Revolution and Gender Equality in North Africa

As demands for political change rock North Africa and the Middle East, nothing short of a parallel revolution must also take place: women's rights must be promoted as human rights.

As demonstrators demand political change across North Africa and the Middle East, nothing short of a parallel revolution must also take place: women’s rights must be recognized and promoted as human rights. Women were and continue to be leaders of the revolutions but far too often post-revolutionary powers exclude women’s realities and needs. The consequence of patriarchal thinking is that those experiences unique to women – such as pregnancy, childbirth and abortion – get short shrift when it comes to policies and resources.

The three largest countries of the Maghreb – Algeria, Morocco and Tunisia – have taken drastically different approaches to reproductive rights and gender equality, and as a result women’s basic human rights differ significantly. A new report from the World Health Organization finds that in countries where abortion laws are most restrictive and women have low rates of contraceptive use, induced abortion rates are higher overall, and unsafe abortion poses a particular health risk for women.

Translation: more women trade their health or even their lives in an effort to control their fertility, particularly in places like Morocco and Algeria where abortion is illegal. In Morocco alone, an estimated 130,000 – 150,000 unsafe and illegal abortions occur every year. In Algeria, 10 percent of all obstetric hospital admissions are abortion-related, and 5.5 percent of all maternal deaths are due to unsafe abortion. Thousands of others experience potentially life-threatening disabilities and countless women live in fear due to the few legal and safe options they have if faced with an unwanted or unhealthy pregnancy. In addition to the health and safety risks that accompany unsafe abortions, the legal penalty for having an illegal abortion is high.

Tunisia has played a pioneering role in the areas of gender equality and equity, family planning and abortion. In 1973, Tunisia became the first African country to significantly liberalize its abortion law. Abortions are far easier to obtain in this Muslim and Arab country than they are in many states in the United States. Women’s reproductive decision-making is not separate from their overall rights and decision-making status.

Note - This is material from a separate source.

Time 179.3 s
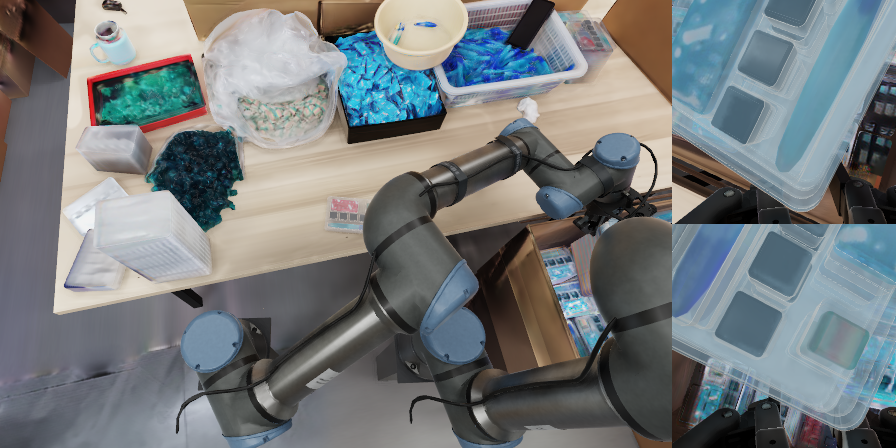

As a result of these policies, Tunisian women benefit from greater educational and economic opportunities than their Maghreb counterparts and according to the United Nations, their health and overall status are far better. Tunisia has lowest maternal mortality rate, and women benefit from the highest status and greatest opportunities in terms of education and employment. The Tunisian case also shows the inter-linkages of women’s rights: Tunisian women have higher rates of education, employment and political participation than women in Algeria and Morocco, which is due at least in part, to their greater reproductive choices.

Legal abortion saves women’s lives. Though Tunisia’s neighbor Algeria shares a similar population (predominately Arab and Muslim), common history (former French colonies) and similar development indicators (GNP, literacy, life expectancy), women in Algeria are more than twice as likely to die from pregnancy-related complications as Tunisian women. Since the two countries also have similar birth practices (95 percent delivered by skilled birth attendants) and rates of contraception usage, the best explanation for the differential is that Tunisian women have abortions under safe conditions whereas Algerian women risk their lives to end a pregnancy.

The need for comprehensive and accessible sexual and reproductive health information and services has never been greater. Adolescents and young people represent more than 30 percent of the combined population of Algeria, Tunisia and Morocco. Young people have sex earlier in life but tend to get married later, leaving a larger gap for pregnancies that aren’t socially condoned to occur. In Tunisia for example, average age at marriage is 33 for men and 29 for women while sexual initiation occurs in the mid to late teens. Premarital sex and unwanted pregnancies are common among adolescents, young persons and the unmarried, yet still socially taboo in all countries of the Maghreb. Clearly, young people increasingly need reproductive health information and services but Tunisia is the only Maghreb country to have youth-friendly and youth-managed clinics and program.

Algerian, Moroccan and Tunisian women’s full potential will not be met until gender discrimination is abolished and women’s rights truly are considered human rights. Comprehensive sexual and reproductive rights must be included in all activities designed to increase women’s status, patriarchal norms must be challenged, and gender equality and women’s empowerment must be embraced. Women’s full participation in revolutions and democratic processes in the Maghreb depend on it.

Only then will the revolution truly succeed.